И по-смертному холодит обрез
отвыкающую от огня ладонь.
Это только память. Её не тронь.
И в какие бы я ни ходил поля –
никогда так не пахла уже земля…
…всё трудней и противней гоняет кровь
барахлящий двигатель. Где-то вновь
настаёт весна, но она не в счёт –
под мой камень водица не потечёт.
Не хочу весны. И деревни той,
что быльём поросла словно коростой,
не хочу. Но придётся, увы, признать –
это след. И его уже не отнять…
…дорогая, мне легче вдвойне, втройне,
потому что по-прежнему всё в цене,
потому что слезу, что сейчас горчит
от тогдашней слезы бог не отличит.
Потому что я понял, зачем нужны
километры, дни, города и сны.
Потому что камень не полегчал,
сколько б я ни ходил – головой качал…
…ты судьба, дорогая моя. Ты есть.
Подтверждений тому мне не перечесть,
ибо ночь коротка и глагол саднит.
Ибо камень надежды не сохранит.
Ибо зелень леса и гладь стиха
не острей и не радостнее греха.
Ибо мне спокойней на этом дне.
Ибо старость уже подошла ко мне.
Лужнецкая набережная.
(Размышления, навеянные полётом вертолёта вокруг высотки,за секунду до заблуждения)
Лучше молчать в горах, чем рядить с богемой.
Истина говорит нам о том, (благодарю, Иосиф
Александрович), что истины нет. Забросив
подальше уду, рыбак рядит теоремы,
перецеливая мастерство акупунктуры
крючка над червём, колет язык рифмовкой.
Так, забросив жумар, карабины, верёвку -
я рассуждаю (о, боже) о литературе.
Право, уж лучше дремать головой на локоть,
(за фотографию, Александр Плакса, спасибо),
настроить гитару, наладить уду на рыбу,
достать камуфляж и, наконец, заштопать,
на всякий пожарный... Притормозив в полёте,
(примерствуя Каллиопе и бойкой Эрато),
мысль висит, вертолётом, над точкой возврата.

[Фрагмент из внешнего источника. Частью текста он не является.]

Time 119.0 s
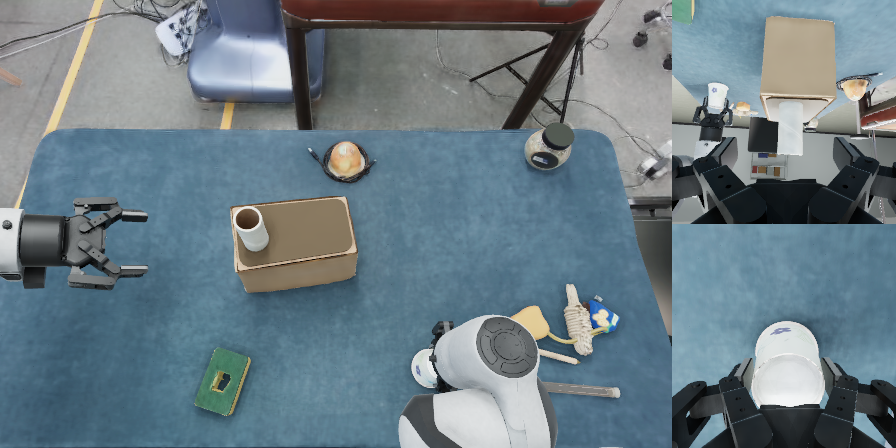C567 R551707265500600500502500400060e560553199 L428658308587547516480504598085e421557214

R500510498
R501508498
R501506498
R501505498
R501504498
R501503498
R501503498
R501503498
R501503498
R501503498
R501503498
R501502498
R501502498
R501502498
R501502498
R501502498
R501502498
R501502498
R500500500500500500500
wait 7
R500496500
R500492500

Я лучше порассуждаю о вертолёте.
Вертак приучает к сдержанности без труда:
гулом и посвистом молодецким винта
заталкивает обратно в полость рта
глупости вроде «который час» и «когда»,
вынуждает грохотом к немногословности,
к недвумысленной ясности «Двадцать право»,
к твёрдому «Принял», что понадёжней устава
отучает язык от образности и условности.
Да и вслушайтесь только, как это звучит: «МИ – 8»:
«Мы вас вывозим» - это как музыка, верьте;
это щемящий МИнор возвращения к тверди;
и ободряющее - ты не один, «мы = восемь»
(пусть и с абхазским акцентом, он мне приятен).

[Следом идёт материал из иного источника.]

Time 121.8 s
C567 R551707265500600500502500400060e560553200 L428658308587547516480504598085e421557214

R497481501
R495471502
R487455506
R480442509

Слава винтам! Я не один. Не брошен.
Хоть и тонул, и падал, был заторошен,
но благодарно добавлю словесных пятен
на обшивку борта. Заслуженная раскраска!
Право, получше стона: «она забыла».
«Ах, ты не принцесса», «нет, не любила» -
вяжет во рту добротной оконной замазкой.
И я эпигонствую, перелицевав горе,
о мудрости снежной тропы, о белом безмолвии,
о кедраче, расколотом ударом молнии;
о сатанеющем шторме студёного моря,
о тех, за кого мы пьём стоя (ну, кто ещё может);
кромсаю, перемеряю своим аршином
презрительно отвернувшиеся вершины,
кои не только возня словес не тревожит,
но мы - сновиденье (вызванное фигурно
вокруг массива выписанным колечком,
перед высаживанием смешных человечков,
за миг до пробуждения), Аннапурны.
В протяжении этого мига, песку подобием
ссыпемся в урны, в культурный пласт мало-мальский.
И дай бог, чтобы кто-то, как Пржевальский
завещал, оживит пустыню надгробием.
И то, что лишает бумагу девственности,
(равно как то, что лишает того же деву),
подвластно и топору, привычному к древу,
и огню – воплощению непосредственности.
Рукописи превосходно горят. Но тревогу
и тоску по этому поводу не испытаю,
благодаря Михаилам (обоим), я знаю -
горит лишь бумага, Слова возвращаются к Богу.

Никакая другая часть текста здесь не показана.